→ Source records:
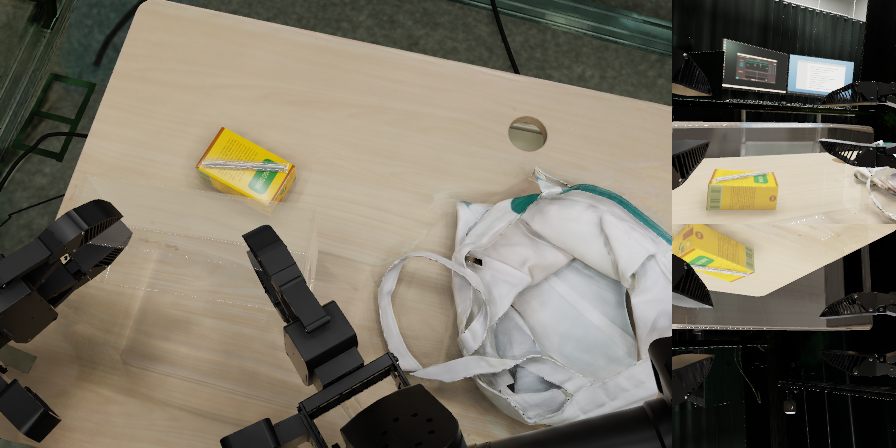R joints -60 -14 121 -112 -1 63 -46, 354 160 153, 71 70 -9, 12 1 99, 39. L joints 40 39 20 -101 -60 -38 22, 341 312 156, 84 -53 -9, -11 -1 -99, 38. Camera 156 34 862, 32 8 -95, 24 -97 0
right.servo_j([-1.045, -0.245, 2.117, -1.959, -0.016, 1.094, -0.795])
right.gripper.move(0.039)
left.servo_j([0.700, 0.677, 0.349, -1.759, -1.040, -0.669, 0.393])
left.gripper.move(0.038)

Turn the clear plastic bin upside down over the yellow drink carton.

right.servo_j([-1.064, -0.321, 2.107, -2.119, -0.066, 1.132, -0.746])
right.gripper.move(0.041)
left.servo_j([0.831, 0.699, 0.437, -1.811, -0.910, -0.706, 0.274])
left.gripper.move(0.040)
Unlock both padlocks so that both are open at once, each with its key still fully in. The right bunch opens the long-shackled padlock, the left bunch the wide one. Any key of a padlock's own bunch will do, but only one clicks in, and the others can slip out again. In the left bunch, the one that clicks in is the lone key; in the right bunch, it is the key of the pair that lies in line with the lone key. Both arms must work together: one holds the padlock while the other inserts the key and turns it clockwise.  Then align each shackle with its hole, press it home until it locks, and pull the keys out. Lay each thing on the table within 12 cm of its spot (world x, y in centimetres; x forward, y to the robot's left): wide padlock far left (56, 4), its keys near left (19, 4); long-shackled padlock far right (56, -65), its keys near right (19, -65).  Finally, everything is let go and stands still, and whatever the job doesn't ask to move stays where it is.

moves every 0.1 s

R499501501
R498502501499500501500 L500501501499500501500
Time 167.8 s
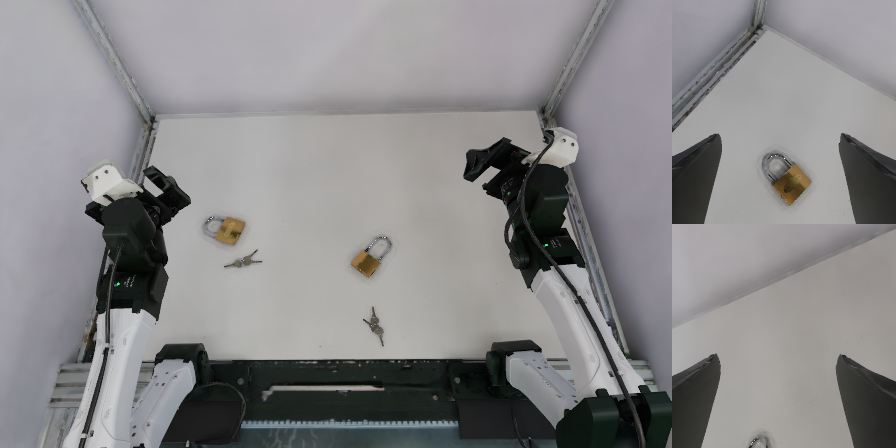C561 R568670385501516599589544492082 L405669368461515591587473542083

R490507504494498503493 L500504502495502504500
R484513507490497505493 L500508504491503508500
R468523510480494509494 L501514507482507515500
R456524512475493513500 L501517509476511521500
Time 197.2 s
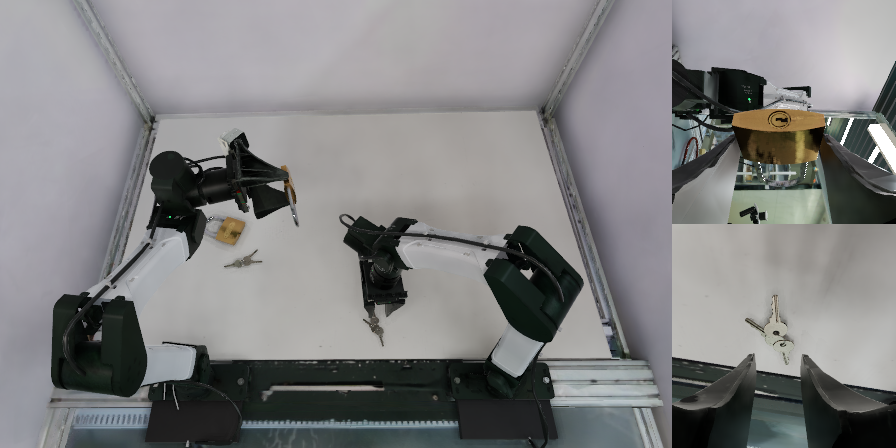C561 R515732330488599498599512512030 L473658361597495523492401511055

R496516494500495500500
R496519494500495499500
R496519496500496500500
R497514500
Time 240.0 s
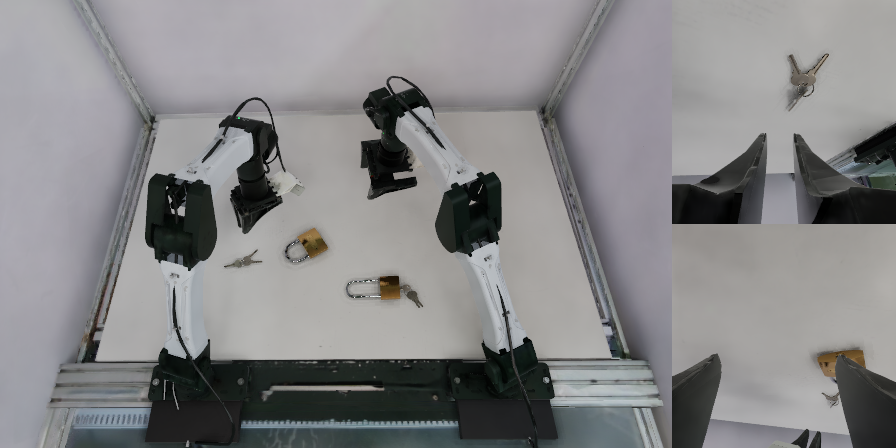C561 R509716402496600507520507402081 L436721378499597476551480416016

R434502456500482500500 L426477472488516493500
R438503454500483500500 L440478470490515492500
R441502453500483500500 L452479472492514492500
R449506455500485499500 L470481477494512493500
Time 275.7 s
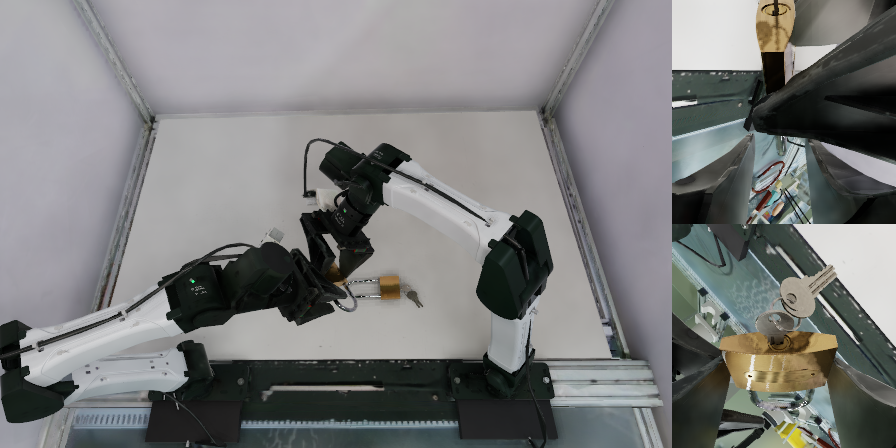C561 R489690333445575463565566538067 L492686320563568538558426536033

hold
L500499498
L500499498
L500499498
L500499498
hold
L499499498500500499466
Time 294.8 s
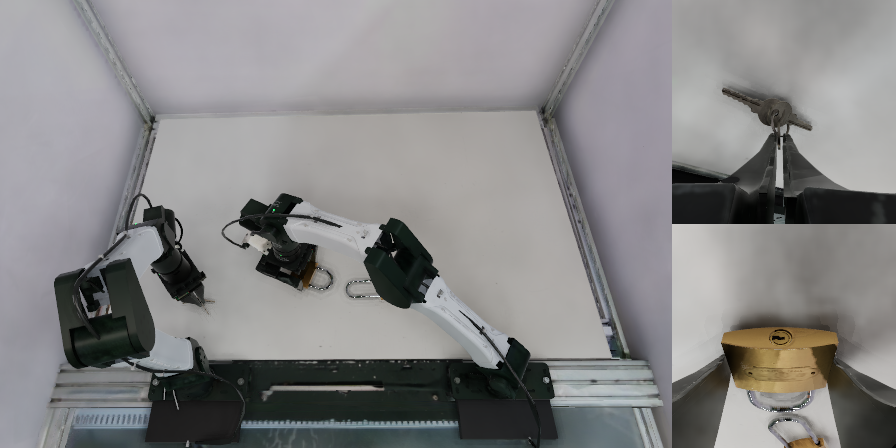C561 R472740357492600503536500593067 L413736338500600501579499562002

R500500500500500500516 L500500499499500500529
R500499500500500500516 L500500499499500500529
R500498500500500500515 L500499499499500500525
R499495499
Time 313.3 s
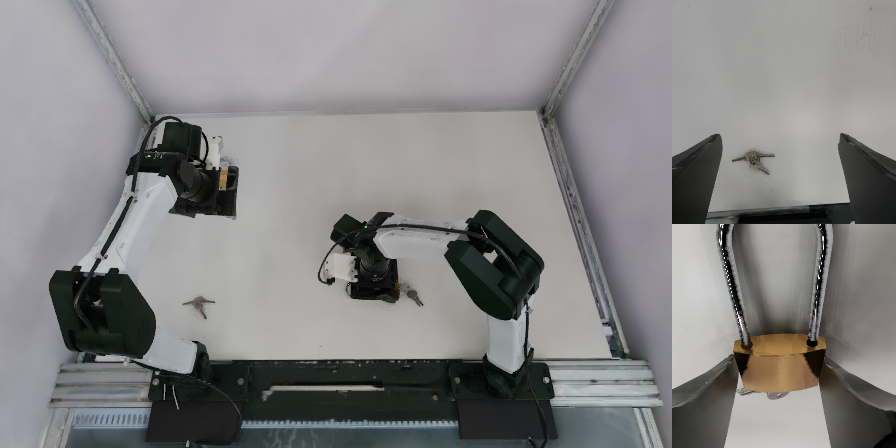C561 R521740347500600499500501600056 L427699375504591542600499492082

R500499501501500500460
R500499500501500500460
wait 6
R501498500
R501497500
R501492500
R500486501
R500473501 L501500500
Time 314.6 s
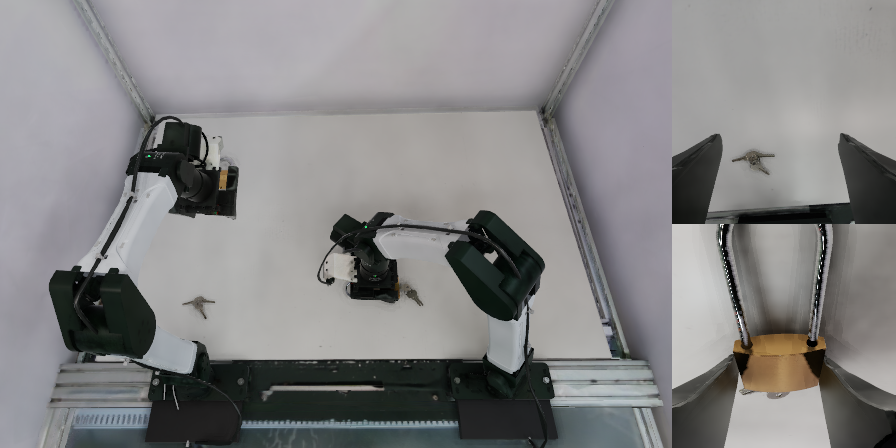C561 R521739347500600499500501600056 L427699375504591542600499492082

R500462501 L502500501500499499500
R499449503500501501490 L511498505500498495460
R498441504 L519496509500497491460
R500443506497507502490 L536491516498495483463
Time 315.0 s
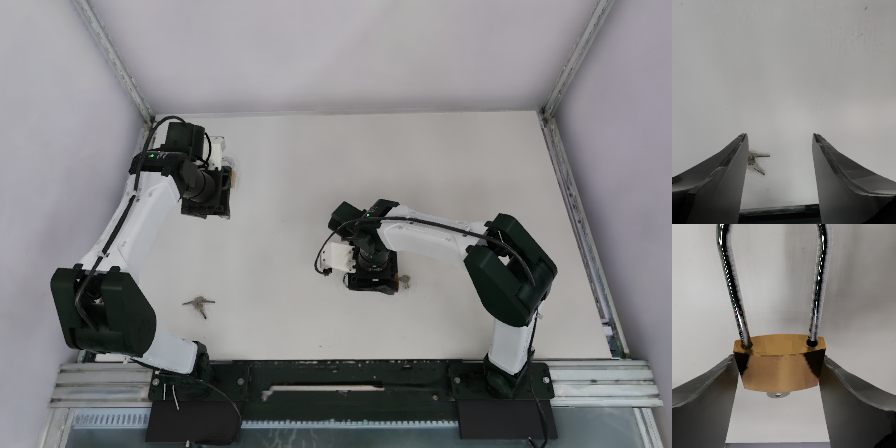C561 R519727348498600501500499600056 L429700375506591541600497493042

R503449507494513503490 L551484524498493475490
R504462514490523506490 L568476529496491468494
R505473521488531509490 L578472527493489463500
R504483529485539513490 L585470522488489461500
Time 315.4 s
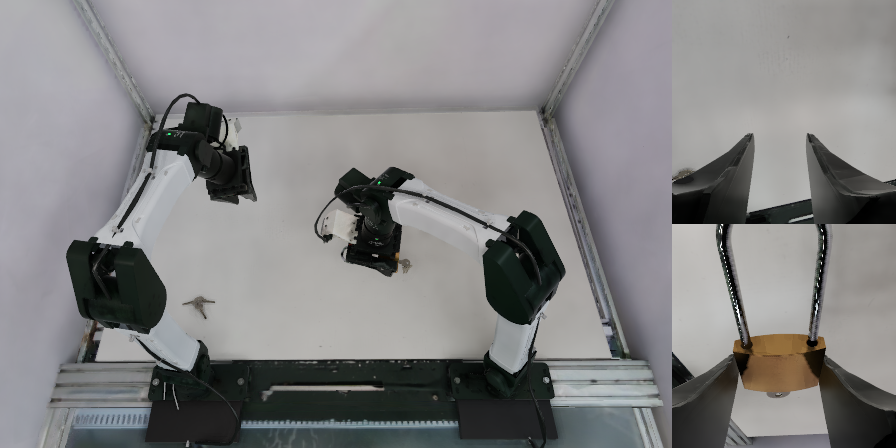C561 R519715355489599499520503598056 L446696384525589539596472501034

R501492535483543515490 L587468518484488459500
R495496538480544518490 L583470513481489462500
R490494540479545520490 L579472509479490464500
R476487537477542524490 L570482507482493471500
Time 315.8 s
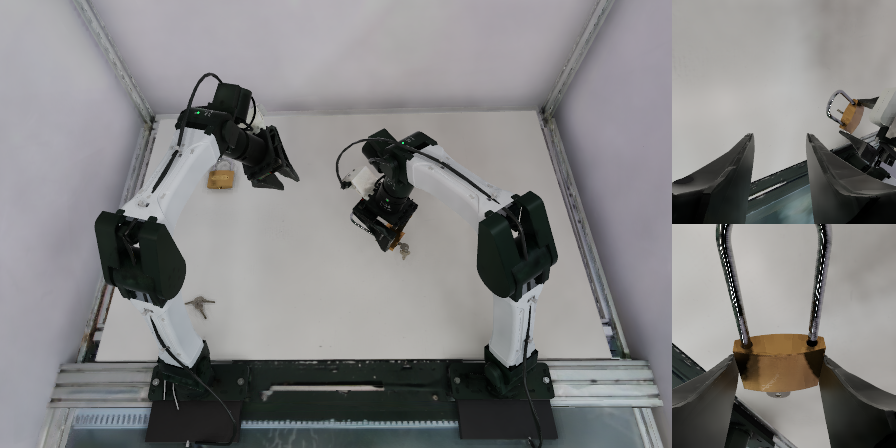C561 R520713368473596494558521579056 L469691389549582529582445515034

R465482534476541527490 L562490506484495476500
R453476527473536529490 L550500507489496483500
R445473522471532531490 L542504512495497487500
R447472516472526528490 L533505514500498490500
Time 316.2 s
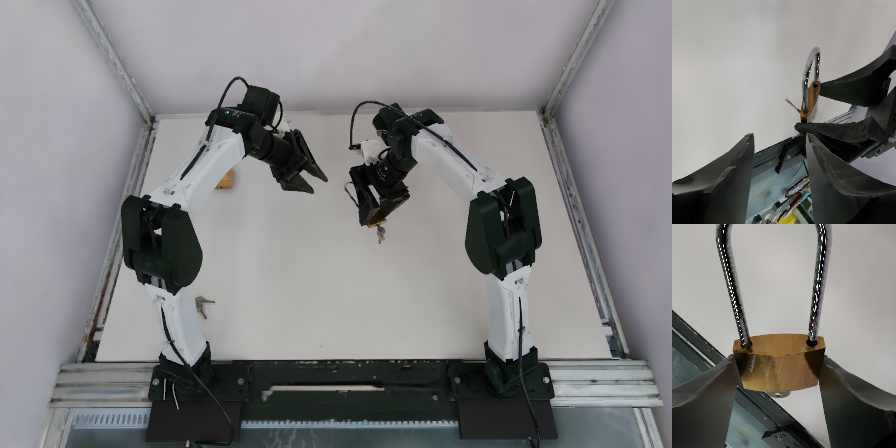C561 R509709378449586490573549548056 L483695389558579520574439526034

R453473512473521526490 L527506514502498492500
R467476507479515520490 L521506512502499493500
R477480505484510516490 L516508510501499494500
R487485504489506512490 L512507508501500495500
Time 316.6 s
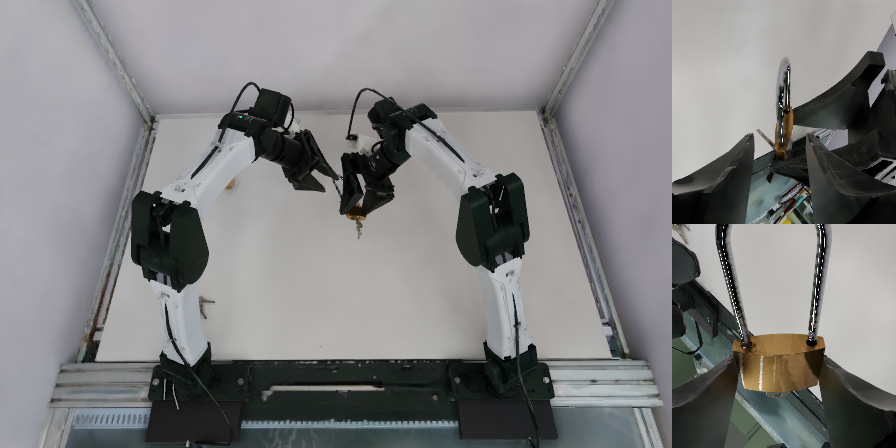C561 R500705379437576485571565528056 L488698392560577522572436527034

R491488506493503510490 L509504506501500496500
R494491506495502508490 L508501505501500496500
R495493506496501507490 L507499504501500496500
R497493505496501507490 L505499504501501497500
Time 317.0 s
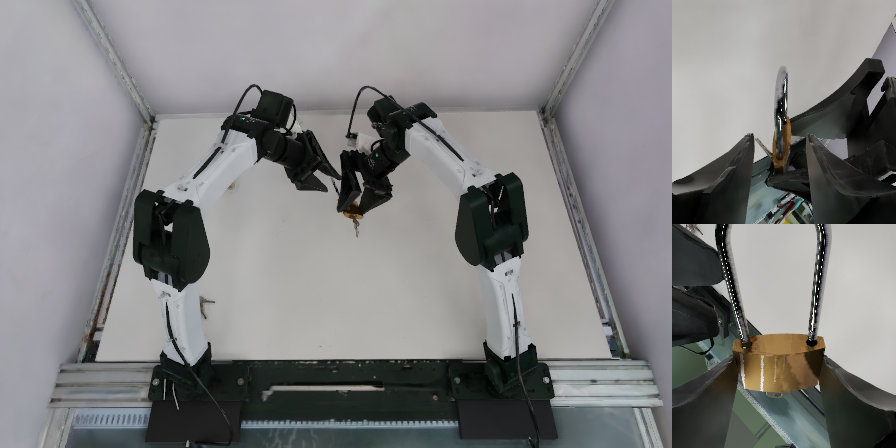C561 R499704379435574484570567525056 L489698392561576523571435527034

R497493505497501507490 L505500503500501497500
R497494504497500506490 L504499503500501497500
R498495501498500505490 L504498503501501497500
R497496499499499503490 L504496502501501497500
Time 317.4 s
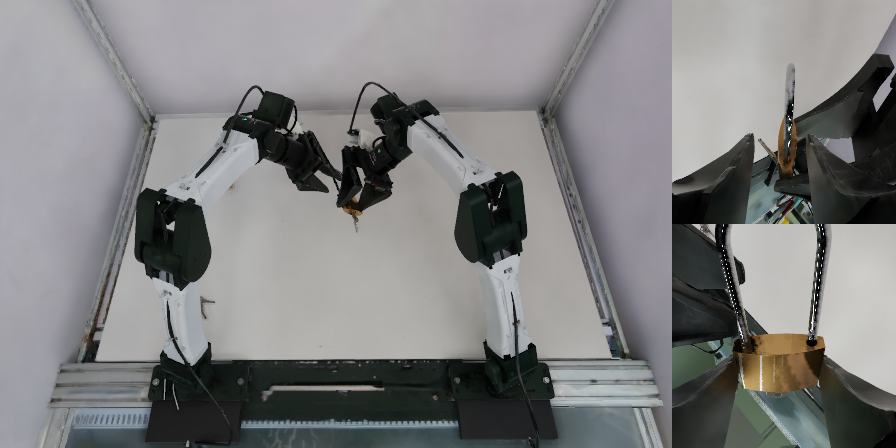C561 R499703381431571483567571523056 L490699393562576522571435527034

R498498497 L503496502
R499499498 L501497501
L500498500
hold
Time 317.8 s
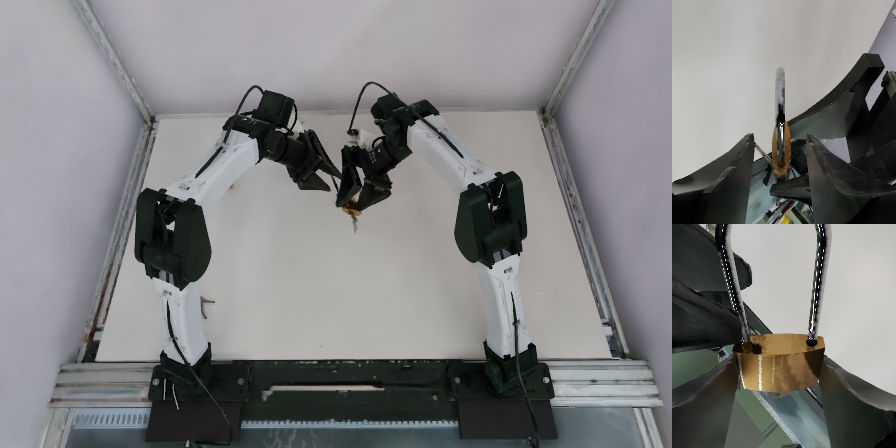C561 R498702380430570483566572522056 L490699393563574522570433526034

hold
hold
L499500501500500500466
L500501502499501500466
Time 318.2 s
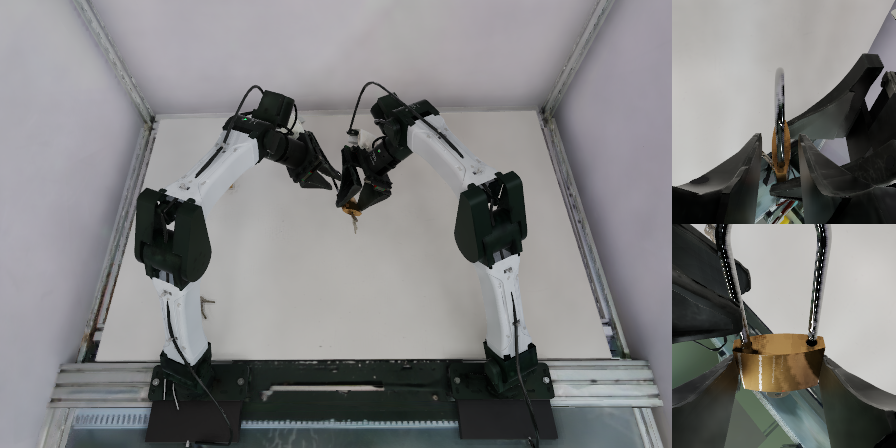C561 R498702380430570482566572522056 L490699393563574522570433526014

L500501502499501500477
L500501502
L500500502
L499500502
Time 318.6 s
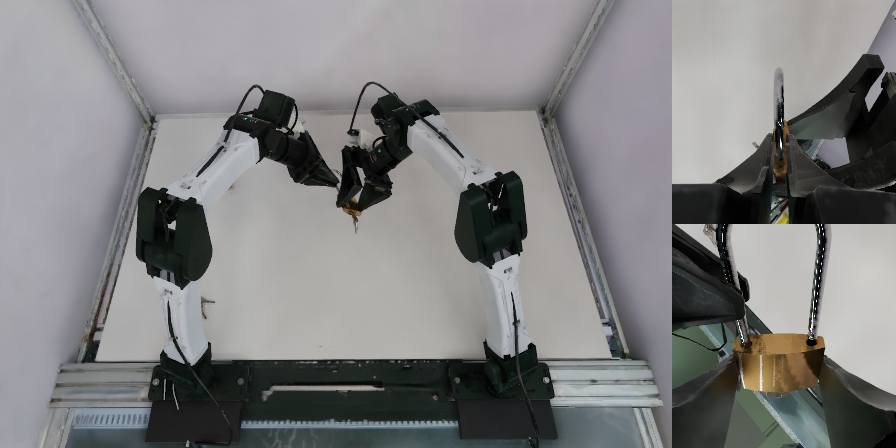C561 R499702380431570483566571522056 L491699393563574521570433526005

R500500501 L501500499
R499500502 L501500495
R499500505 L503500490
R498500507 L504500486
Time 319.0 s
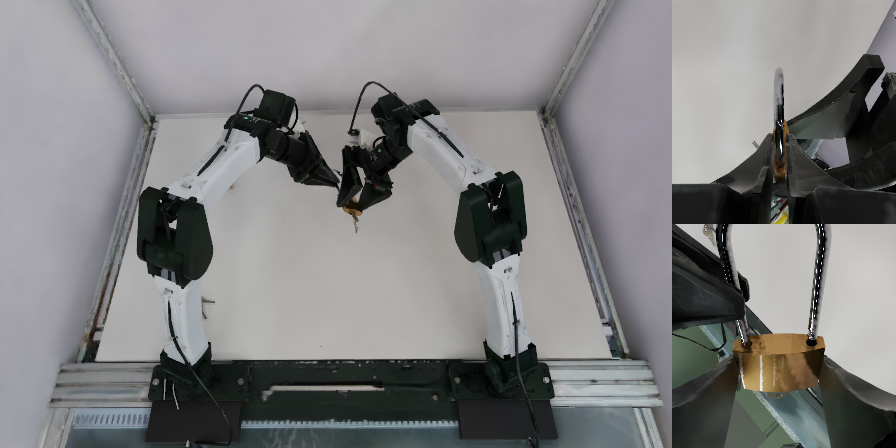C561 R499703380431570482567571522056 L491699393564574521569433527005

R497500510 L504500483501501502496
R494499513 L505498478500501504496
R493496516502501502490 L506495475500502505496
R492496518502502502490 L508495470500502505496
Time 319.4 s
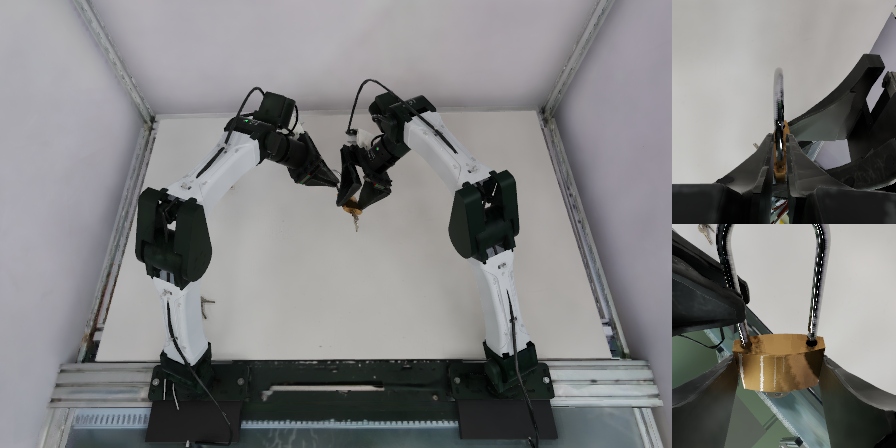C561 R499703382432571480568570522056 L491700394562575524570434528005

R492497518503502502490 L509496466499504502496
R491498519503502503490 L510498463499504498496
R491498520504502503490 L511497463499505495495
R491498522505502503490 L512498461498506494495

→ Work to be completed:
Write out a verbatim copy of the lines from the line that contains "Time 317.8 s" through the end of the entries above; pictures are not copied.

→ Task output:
Time 317.8 s
C561 R498702380430570483566572522056 L490699393563574522570433526034

hold
hold
L499500501500500500466
L500501502499501500466
Time 318.2 s
C561 R498702380430570482566572522056 L490699393563574522570433526014

L500501502499501500477
L500501502
L500500502
L499500502
Time 318.6 s
C561 R499702380431570483566571522056 L491699393563574521570433526005

R500500501 L501500499
R499500502 L501500495
R499500505 L503500490
R498500507 L504500486
Time 319.0 s
C561 R499703380431570482567571522056 L491699393564574521569433527005

R497500510 L504500483501501502496
R494499513 L505498478500501504496
R493496516502501502490 L506495475500502505496
R492496518502502502490 L508495470500502505496
Time 319.4 s
C561 R499703382432571480568570522056 L491700394562575524570434528005

R492497518503502502490 L509496466499504502496
R491498519503502503490 L510498463499504498496
R491498520504502503490 L511497463499505495495
R491498522505502503490 L512498461498506494495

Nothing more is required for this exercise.